Complete Text   I. Causes   II. Effects   III. Further Research   IV. Recommendations  
Nanex Flash Crash Summary Report 

IV. Recommendations

In our original flash crash report, we made 3 simple and straightforward recommendations. We've clarified and reduced them down to 2 (a rule banning quote stuffing is not required because the minimum quote life rule would effectively stop this practice):

  1. Replace the existing time stamp in consolidated quotation feeds with one generated immediately before that data becomes available to any system.

  2. Add a minimum quote life rule, whereby a quote must remain active until executed, improved, or a specific amount of time (50ms) elapses.

A minimum quote life rule has far less chance for unintended consequences, because as early as 5 years ago, it was essentially in force due to the limits of technology at that time. This chart shows a conservative estimate of the amount of quotes that would have been eliminated if the minimum quote life rule was 50ms. We believe the reduction in quote traffic from this rule would have prevented quote delays, making access to this data more fair to everyone.

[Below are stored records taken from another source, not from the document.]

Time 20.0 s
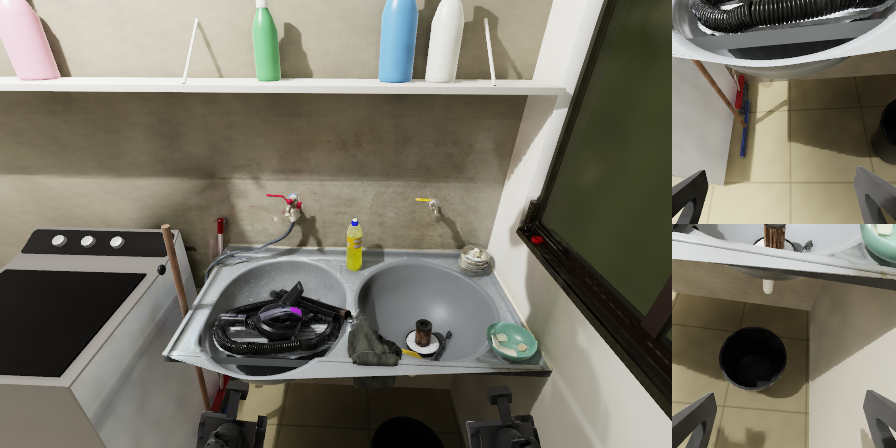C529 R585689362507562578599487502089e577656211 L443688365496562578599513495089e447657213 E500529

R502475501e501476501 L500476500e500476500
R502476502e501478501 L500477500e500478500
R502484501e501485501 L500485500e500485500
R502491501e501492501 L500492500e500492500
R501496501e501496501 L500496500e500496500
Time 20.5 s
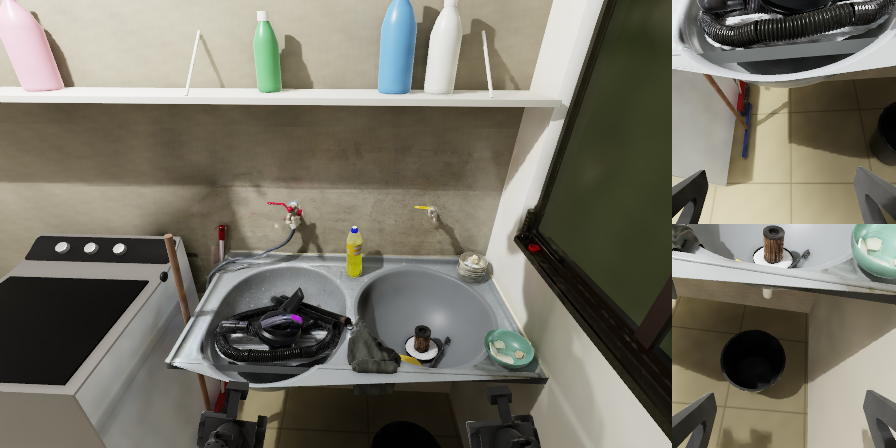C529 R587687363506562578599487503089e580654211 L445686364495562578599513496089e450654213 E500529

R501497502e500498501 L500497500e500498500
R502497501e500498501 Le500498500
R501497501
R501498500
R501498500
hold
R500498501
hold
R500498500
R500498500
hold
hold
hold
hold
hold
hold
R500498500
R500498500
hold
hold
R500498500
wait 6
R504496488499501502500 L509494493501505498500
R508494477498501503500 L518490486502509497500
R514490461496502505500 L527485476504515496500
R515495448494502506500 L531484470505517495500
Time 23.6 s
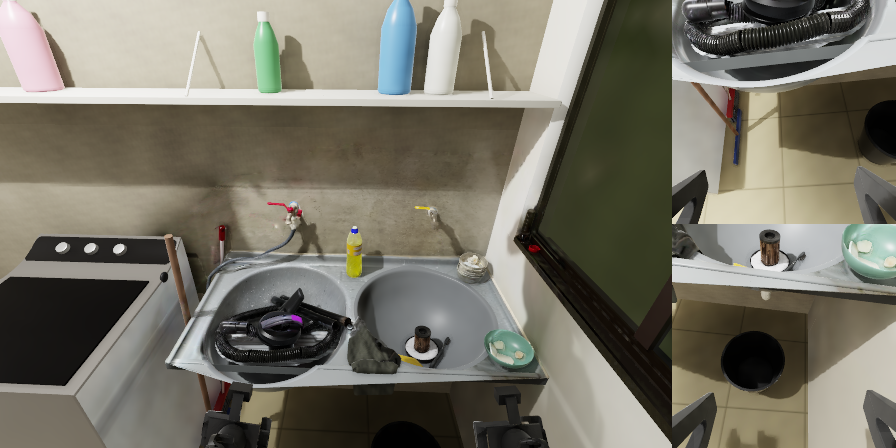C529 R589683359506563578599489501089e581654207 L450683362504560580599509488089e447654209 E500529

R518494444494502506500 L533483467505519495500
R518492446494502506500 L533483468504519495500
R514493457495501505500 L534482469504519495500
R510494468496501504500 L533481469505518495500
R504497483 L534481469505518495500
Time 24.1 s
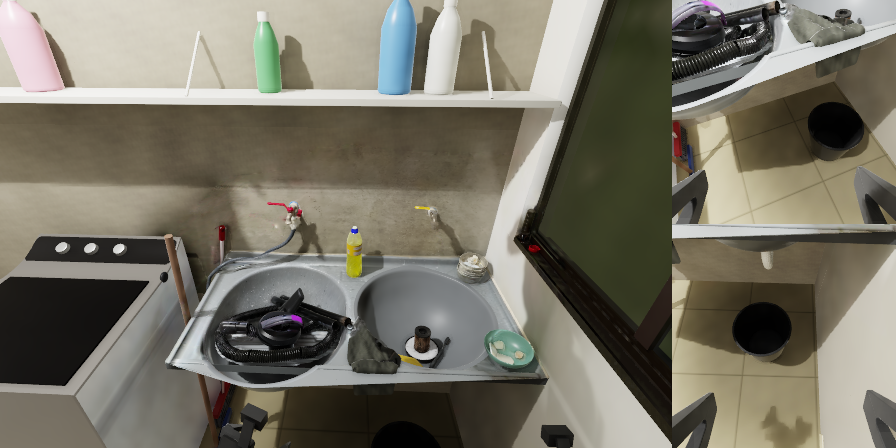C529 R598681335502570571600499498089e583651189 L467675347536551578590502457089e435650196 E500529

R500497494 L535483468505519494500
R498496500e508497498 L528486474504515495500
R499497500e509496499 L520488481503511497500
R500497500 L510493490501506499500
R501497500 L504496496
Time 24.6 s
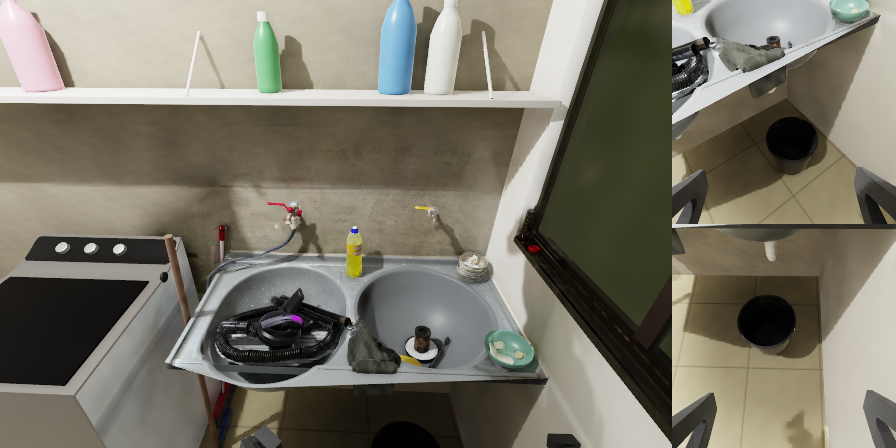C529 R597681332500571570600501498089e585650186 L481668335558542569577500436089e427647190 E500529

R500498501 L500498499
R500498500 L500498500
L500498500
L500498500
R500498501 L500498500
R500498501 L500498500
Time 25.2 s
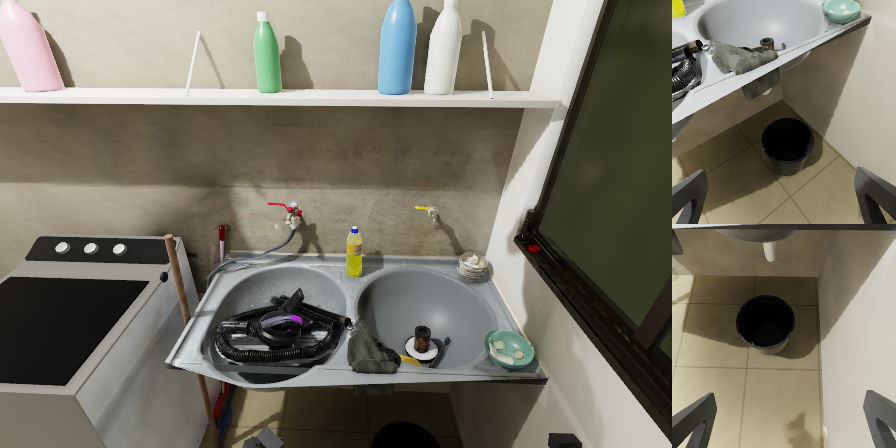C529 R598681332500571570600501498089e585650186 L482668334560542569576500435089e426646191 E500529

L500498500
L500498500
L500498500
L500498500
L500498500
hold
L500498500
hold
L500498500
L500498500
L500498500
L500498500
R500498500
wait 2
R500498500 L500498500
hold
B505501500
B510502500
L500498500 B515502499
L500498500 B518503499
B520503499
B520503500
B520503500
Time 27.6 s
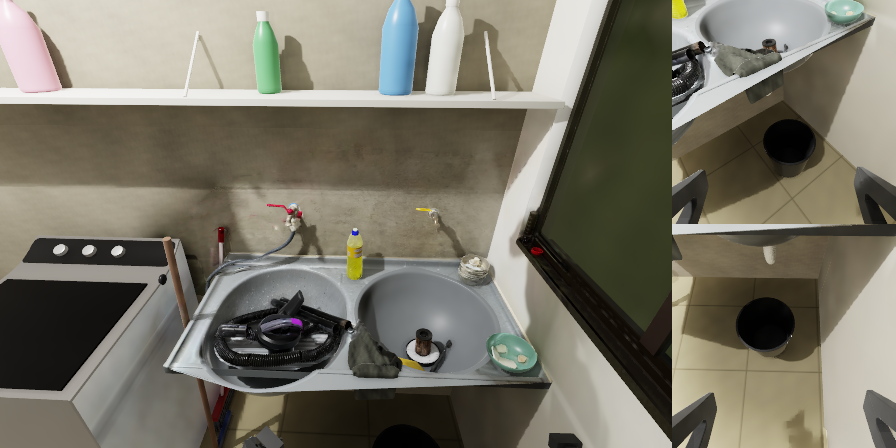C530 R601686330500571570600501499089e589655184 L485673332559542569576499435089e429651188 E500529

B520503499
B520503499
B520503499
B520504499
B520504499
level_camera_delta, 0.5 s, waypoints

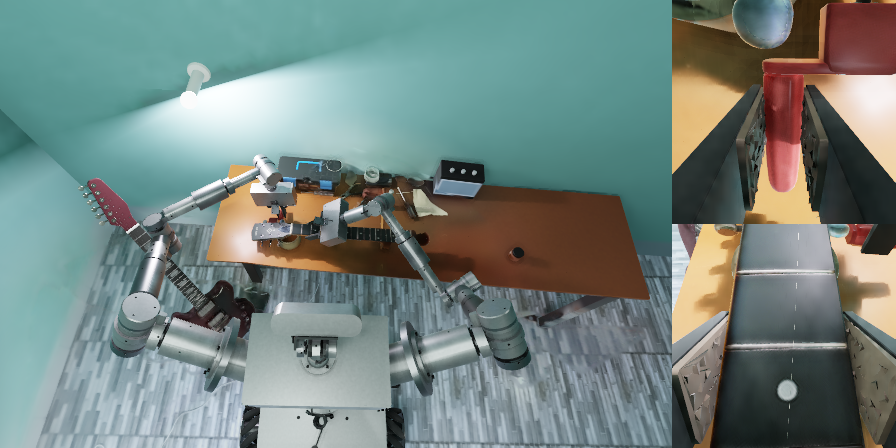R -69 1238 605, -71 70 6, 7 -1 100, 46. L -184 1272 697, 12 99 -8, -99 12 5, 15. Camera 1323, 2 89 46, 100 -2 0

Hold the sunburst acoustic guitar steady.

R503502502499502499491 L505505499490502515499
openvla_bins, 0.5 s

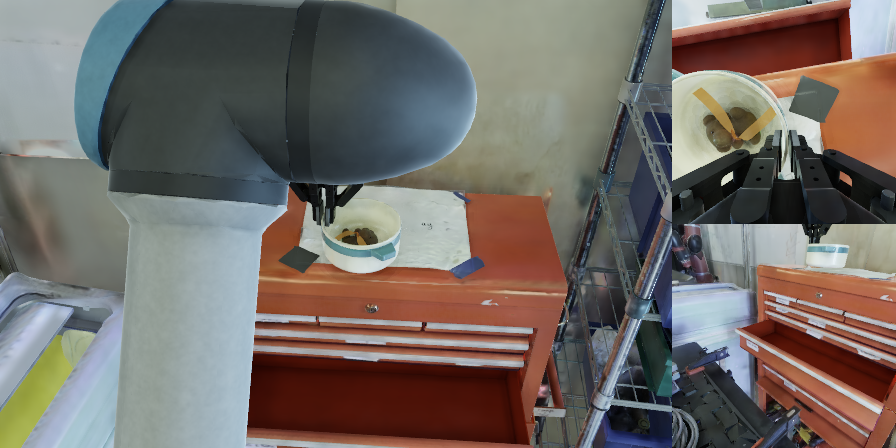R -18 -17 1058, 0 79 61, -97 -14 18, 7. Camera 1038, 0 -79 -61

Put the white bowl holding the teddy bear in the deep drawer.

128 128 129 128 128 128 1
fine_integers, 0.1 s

Alternative Recommendations

Alternative 1:
Require  exchanges to route orders based on data from the Security Information Processor or SIP (e.g. CQS/CTS, UQDF/UTDF). This would level the playing field and provide a much better audit trail for determining if a trade received the best possible prices. Currently, each exchange essentially must recreate their own internal SIP in order to determine whether to route an order. The data from this internal SIP is not available (as far as we can tell) from any exchange. We created a video of an application we wrote that illustrates exchange routing and the separate internal SIP.
Alternative 2:
Ban exchanges from providing direct feeds that contain core quote and trade information. Current regulations (Reg NMS, rule 603(a)) prohibits direct exchange feeds from transmitting this core data to a vendor any sooner than it transmits the data to a Network processor (e.g. CQS).

Finally, we think a solution exists without new rules and regulations: if only the SEC would enforce, or at the very least provide guidance to, existing rules and regulations.